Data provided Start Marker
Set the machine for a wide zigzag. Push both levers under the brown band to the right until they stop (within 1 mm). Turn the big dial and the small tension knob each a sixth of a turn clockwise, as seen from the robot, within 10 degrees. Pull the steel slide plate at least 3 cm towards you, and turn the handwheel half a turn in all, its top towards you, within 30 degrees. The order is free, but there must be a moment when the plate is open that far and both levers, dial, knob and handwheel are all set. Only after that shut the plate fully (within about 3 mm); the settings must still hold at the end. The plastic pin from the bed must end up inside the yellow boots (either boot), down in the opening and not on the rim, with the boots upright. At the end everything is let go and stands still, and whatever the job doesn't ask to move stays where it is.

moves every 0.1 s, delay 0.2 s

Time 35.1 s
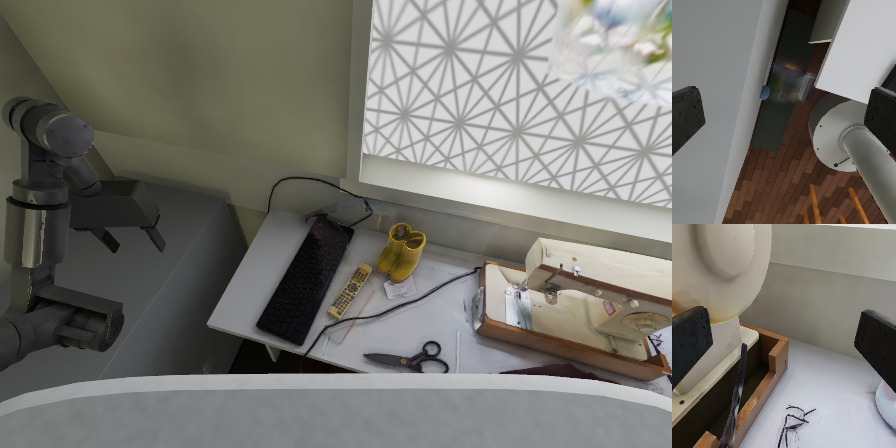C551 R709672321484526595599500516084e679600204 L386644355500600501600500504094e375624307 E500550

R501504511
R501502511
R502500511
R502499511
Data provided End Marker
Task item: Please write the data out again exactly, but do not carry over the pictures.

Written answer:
Set the machine for a wide zigzag. Push both levers under the brown band to the right until they stop (within 1 mm). Turn the big dial and the small tension knob each a sixth of a turn clockwise, as seen from the robot, within 10 degrees. Pull the steel slide plate at least 3 cm towards you, and turn the handwheel half a turn in all, its top towards you, within 30 degrees. The order is free, but there must be a moment when the plate is open that far and both levers, dial, knob and handwheel are all set. Only after that shut the plate fully (within about 3 mm); the settings must still hold at the end. The plastic pin from the bed must end up inside the yellow boots (either boot), down in the opening and not on the rim, with the boots upright. At the end everything is let go and stands still, and whatever the job doesn't ask to move stays where it is.

moves every 0.1 s, delay 0.2 s

Time 35.1 s
C551 R709672321484526595599500516084e679600204 L386644355500600501600500504094e375624307 E500550

R501504511
R501502511
R502500511
R502499511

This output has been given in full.